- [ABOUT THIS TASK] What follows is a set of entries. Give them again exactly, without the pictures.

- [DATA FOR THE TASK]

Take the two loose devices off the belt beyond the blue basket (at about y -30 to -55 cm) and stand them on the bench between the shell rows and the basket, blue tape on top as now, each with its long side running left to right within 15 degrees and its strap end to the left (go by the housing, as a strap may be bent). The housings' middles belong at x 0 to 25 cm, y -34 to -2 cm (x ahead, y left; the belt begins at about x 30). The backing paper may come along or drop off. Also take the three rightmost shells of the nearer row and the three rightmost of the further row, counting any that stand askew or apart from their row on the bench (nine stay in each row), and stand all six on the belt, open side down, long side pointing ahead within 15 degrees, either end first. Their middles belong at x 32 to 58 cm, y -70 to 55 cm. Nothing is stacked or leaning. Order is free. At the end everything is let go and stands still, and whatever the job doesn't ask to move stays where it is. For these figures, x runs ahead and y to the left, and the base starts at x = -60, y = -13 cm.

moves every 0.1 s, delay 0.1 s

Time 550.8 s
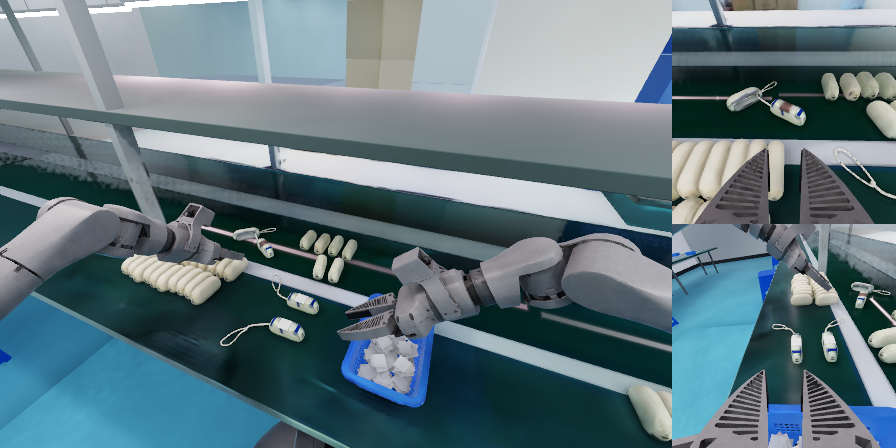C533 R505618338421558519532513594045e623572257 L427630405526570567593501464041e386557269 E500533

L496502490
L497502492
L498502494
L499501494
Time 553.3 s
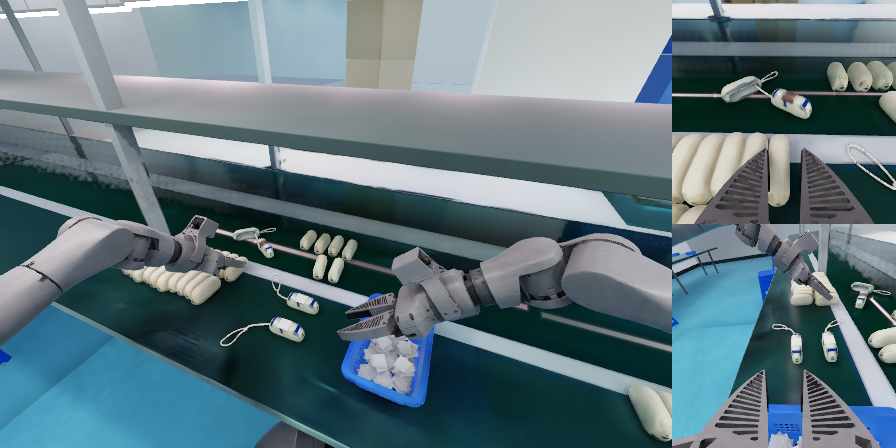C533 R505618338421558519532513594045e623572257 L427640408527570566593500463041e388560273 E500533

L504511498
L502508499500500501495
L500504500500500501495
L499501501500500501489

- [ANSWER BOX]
Take the two loose devices off the belt beyond the blue basket (at about y -30 to -55 cm) and stand them on the bench between the shell rows and the basket, blue tape on top as now, each with its long side running left to right within 15 degrees and its strap end to the left (go by the housing, as a strap may be bent). The housings' middles belong at x 0 to 25 cm, y -34 to -2 cm (x ahead, y left; the belt begins at about x 30). The backing paper may come along or drop off. Also take the three rightmost shells of the nearer row and the three rightmost of the further row, counting any that stand askew or apart from their row on the bench (nine stay in each row), and stand all six on the belt, open side down, long side pointing ahead within 15 degrees, either end first. Their middles belong at x 32 to 58 cm, y -70 to 55 cm. Nothing is stacked or leaning. Order is free. At the end everything is let go and stands still, and whatever the job doesn't ask to move stays where it is. For these figures, x runs ahead and y to the left, and the base starts at x = -60, y = -13 cm.

moves every 0.1 s, delay 0.1 s

Time 550.8 s
C533 R505618338421558519532513594045e623572257 L427630405526570567593501464041e386557269 E500533

L496502490
L497502492
L498502494
L499501494
Time 553.3 s
C533 R505618338421558519532513594045e623572257 L427640408527570566593500463041e388560273 E500533

L504511498
L502508499500500501495
L500504500500500501495
L499501501500500501489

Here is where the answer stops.